= Oodua Peoples Congress =

Nationalist movement in Nigeria

The Oodua Peoples Congress (OPC) is a Yoruba nationalist, regionalist, and vigilante organization in Nigeria.
It is also known as the Oodua Liberation Movement (OLM) or the Revolutionary Council of Nigeria. It is based in southwestern Nigeria and has grassroots support within the Yoruba ethnic community.

==History==
The Oodua Peoples Congress was formed by a group of Yoruba elites and artisans which included Dr.
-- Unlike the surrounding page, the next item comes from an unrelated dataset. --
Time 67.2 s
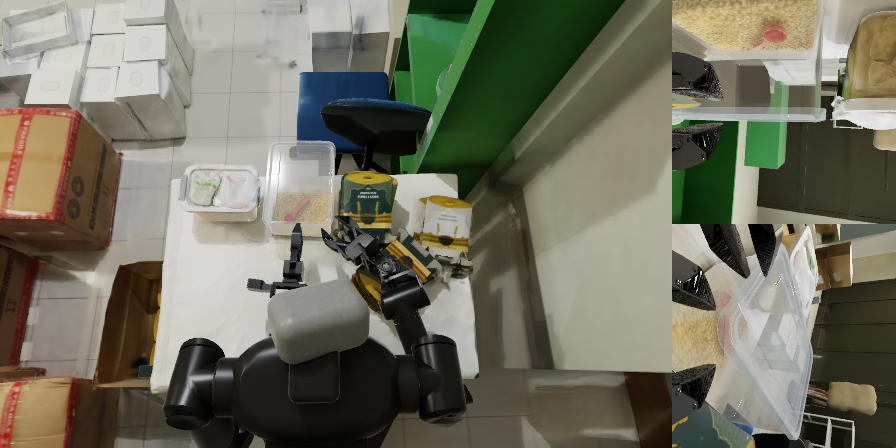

Fredrick Fasehun (founder and its first national leader).

They decided to form an organization to actualize the annulled mandate of Chief Moshood Kashimawo Olawale Abiola, a Yoruba who most people believed to be on his way to winning the presidential election of 12 June 1993, which was subsequently annulled by the military government before vote tallying was complete.
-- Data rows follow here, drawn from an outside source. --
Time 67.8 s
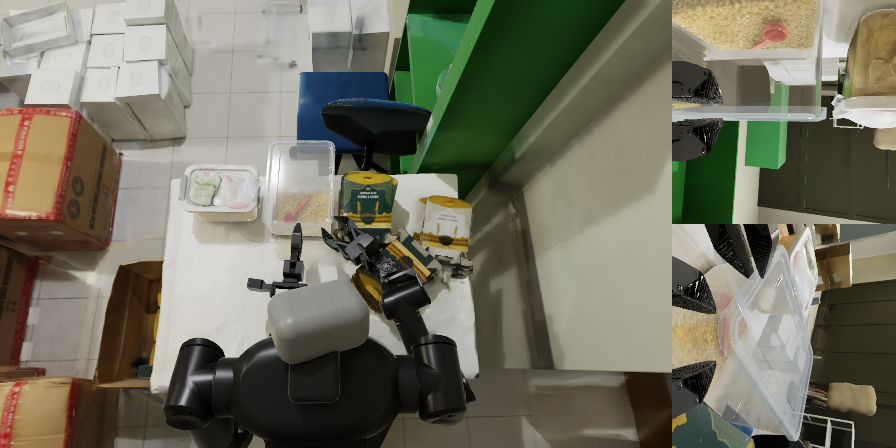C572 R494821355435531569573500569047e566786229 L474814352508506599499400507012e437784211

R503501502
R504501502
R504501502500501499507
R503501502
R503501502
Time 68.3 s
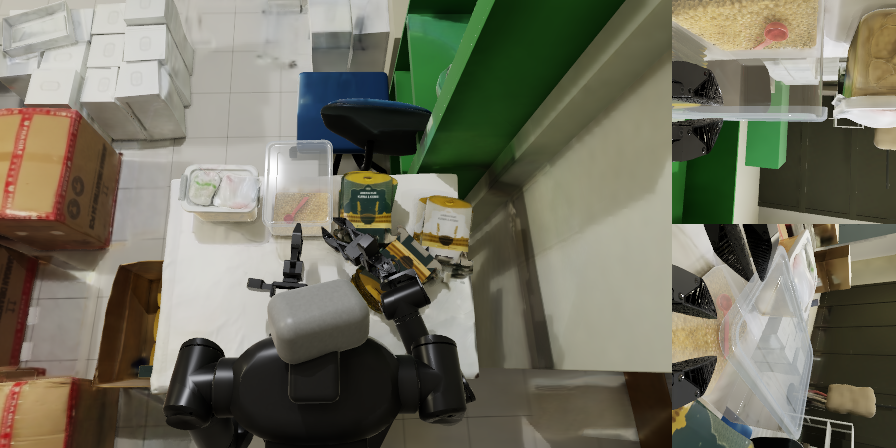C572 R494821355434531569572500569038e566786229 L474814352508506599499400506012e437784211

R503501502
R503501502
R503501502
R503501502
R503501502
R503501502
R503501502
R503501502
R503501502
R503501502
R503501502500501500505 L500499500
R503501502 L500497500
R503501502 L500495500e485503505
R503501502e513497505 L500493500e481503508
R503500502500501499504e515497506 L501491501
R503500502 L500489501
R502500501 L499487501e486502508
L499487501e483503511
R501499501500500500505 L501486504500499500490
Although the founding president of the OPC was Frederick Fasehun, in 1999 a faction led by Gani Adams broke off from the main organization, but continued usage of the main party's name. Until his death in 2018, Fasehun was widely held by the Yoruba to be the leader of the OPC. He bestowed Ganiu Adams with the title of the National Coordinator in other to bring the factions under one body, while he remained its president and founding father.
In December 1999, the newly formed Arewa People's Congress said it would begin full self-defense training for northern residents in reaction to attacks on Hausas by the OPC.
After Fasehun's death, Oodua People's Congress the factions continued and the Fasheun faction elected a new leader, Prince Oshibote. This was in line with Fasehun's wishes before he died.